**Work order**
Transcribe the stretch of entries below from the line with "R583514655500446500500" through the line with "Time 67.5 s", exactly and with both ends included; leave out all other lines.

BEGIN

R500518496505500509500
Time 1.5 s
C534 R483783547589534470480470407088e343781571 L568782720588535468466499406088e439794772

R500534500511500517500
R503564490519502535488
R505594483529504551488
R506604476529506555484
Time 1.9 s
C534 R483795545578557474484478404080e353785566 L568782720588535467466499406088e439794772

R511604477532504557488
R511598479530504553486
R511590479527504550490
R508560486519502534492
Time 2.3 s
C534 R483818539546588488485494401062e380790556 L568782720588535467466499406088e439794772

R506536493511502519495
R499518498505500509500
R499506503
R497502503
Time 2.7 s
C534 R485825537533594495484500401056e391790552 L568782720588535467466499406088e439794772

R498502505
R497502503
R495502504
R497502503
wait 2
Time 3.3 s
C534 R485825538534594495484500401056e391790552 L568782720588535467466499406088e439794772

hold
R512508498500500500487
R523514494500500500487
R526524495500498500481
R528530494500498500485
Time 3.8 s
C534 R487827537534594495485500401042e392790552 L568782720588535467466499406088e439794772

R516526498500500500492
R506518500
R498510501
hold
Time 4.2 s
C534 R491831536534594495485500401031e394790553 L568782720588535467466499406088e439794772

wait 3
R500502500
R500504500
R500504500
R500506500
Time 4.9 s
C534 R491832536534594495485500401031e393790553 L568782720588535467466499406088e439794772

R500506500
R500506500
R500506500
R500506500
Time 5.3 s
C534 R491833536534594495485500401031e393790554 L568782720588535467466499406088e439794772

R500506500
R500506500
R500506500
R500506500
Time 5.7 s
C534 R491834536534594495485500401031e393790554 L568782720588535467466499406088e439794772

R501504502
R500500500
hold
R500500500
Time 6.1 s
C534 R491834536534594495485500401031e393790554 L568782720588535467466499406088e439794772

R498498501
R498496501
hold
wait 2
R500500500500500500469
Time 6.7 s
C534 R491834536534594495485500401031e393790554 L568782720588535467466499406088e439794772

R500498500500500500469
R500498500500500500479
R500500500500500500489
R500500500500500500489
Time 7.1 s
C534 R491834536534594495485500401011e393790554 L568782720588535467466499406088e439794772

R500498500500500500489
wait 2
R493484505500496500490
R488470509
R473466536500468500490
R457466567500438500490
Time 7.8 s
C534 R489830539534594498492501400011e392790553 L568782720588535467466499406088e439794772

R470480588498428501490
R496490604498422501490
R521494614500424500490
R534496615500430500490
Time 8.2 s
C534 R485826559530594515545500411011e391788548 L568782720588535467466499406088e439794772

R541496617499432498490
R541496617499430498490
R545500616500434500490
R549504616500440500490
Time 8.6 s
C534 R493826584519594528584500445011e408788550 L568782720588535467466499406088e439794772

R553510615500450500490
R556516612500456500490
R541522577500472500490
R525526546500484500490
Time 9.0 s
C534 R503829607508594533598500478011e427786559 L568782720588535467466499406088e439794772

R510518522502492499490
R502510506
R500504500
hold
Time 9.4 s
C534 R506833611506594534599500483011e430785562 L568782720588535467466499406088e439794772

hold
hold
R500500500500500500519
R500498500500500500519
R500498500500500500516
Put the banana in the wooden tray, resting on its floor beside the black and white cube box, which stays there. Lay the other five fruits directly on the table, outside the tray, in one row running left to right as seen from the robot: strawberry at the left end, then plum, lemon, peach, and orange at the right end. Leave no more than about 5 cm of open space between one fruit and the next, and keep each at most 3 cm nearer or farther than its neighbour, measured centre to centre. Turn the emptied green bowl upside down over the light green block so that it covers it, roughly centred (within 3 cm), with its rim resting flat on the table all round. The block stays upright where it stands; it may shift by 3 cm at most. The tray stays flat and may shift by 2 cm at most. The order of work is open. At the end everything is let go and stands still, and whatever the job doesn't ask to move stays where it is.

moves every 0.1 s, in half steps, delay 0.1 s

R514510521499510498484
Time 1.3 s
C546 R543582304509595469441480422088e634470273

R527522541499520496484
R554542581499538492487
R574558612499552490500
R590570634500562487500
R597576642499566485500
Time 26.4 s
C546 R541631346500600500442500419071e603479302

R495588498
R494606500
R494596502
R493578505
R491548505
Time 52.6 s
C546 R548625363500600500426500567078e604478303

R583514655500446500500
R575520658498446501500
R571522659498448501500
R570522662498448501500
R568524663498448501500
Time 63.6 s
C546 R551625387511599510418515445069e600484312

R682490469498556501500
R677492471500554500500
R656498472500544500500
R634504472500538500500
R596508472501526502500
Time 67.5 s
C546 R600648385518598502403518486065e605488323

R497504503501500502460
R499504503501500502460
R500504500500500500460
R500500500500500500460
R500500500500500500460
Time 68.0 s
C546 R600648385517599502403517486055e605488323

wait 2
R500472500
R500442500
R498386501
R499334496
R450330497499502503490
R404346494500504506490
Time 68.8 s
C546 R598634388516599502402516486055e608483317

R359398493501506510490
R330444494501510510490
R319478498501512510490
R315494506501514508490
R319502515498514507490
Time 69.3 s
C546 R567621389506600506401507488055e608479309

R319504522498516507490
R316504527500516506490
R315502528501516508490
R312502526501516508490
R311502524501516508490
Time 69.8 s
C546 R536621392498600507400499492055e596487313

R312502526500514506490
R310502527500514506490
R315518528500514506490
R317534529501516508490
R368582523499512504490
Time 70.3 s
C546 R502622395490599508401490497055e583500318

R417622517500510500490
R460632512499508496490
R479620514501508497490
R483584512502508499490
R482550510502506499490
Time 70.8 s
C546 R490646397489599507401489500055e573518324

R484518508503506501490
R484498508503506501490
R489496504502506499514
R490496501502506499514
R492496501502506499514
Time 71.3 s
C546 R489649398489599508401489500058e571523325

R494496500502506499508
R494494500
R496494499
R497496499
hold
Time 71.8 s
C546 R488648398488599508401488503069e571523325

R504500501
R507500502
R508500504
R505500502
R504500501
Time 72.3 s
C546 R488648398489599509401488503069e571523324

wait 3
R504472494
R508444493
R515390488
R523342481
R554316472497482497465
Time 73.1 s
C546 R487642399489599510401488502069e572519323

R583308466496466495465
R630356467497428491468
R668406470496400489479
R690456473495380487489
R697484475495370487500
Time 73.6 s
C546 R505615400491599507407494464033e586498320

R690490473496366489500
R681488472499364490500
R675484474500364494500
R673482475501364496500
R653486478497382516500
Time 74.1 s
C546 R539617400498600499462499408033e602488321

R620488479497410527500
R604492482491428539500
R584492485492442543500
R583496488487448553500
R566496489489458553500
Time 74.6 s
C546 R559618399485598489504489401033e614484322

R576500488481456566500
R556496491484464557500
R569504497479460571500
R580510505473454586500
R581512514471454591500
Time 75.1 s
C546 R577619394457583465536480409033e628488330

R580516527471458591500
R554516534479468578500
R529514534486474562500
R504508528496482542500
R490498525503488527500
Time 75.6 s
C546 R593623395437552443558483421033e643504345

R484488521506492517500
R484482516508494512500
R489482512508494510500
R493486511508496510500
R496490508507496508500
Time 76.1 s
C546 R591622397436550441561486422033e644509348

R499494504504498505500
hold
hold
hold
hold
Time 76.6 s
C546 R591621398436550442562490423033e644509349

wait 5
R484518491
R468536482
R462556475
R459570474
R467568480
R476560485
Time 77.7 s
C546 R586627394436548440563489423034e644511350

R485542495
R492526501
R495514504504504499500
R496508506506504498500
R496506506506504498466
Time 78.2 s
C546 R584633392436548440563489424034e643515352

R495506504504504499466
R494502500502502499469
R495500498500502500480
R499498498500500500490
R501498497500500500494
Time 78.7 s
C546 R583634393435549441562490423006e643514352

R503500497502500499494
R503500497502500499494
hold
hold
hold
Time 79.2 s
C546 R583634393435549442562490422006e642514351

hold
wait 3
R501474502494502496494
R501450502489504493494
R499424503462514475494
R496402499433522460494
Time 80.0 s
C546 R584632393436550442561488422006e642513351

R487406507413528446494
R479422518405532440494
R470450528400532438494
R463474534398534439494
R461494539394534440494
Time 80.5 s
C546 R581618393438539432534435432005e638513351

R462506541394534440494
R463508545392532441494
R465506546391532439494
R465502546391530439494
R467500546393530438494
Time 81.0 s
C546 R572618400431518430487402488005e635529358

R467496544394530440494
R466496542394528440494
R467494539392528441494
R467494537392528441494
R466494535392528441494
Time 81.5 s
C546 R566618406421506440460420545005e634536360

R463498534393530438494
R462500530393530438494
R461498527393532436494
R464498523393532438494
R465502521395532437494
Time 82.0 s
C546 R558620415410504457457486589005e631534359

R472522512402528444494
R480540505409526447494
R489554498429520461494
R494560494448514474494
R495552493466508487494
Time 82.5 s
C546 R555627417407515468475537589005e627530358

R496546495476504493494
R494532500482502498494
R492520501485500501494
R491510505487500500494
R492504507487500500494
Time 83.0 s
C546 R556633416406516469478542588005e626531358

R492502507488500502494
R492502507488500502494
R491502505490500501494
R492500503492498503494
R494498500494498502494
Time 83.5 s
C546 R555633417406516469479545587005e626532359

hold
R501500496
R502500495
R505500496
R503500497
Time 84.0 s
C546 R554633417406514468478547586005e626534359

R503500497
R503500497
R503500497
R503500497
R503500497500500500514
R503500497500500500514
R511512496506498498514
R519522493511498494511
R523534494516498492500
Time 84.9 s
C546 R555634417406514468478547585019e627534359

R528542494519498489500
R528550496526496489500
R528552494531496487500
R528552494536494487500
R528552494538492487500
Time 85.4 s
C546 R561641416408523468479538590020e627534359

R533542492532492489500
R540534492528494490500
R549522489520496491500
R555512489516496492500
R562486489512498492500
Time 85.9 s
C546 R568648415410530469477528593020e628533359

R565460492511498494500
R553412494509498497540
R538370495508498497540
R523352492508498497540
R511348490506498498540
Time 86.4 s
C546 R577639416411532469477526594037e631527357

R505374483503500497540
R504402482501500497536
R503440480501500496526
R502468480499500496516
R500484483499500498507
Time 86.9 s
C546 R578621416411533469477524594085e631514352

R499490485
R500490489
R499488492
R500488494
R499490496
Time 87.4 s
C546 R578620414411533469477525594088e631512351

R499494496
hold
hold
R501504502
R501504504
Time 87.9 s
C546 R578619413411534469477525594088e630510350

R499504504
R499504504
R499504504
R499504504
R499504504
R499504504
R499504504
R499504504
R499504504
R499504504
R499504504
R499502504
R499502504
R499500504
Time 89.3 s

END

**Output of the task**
R583514655500446500500
R575520658498446501500
R571522659498448501500
R570522662498448501500
R568524663498448501500
Time 63.6 s
C546 R551625387511599510418515445069e600484312

R682490469498556501500
R677492471500554500500
R656498472500544500500
R634504472500538500500
R596508472501526502500
Time 67.5 s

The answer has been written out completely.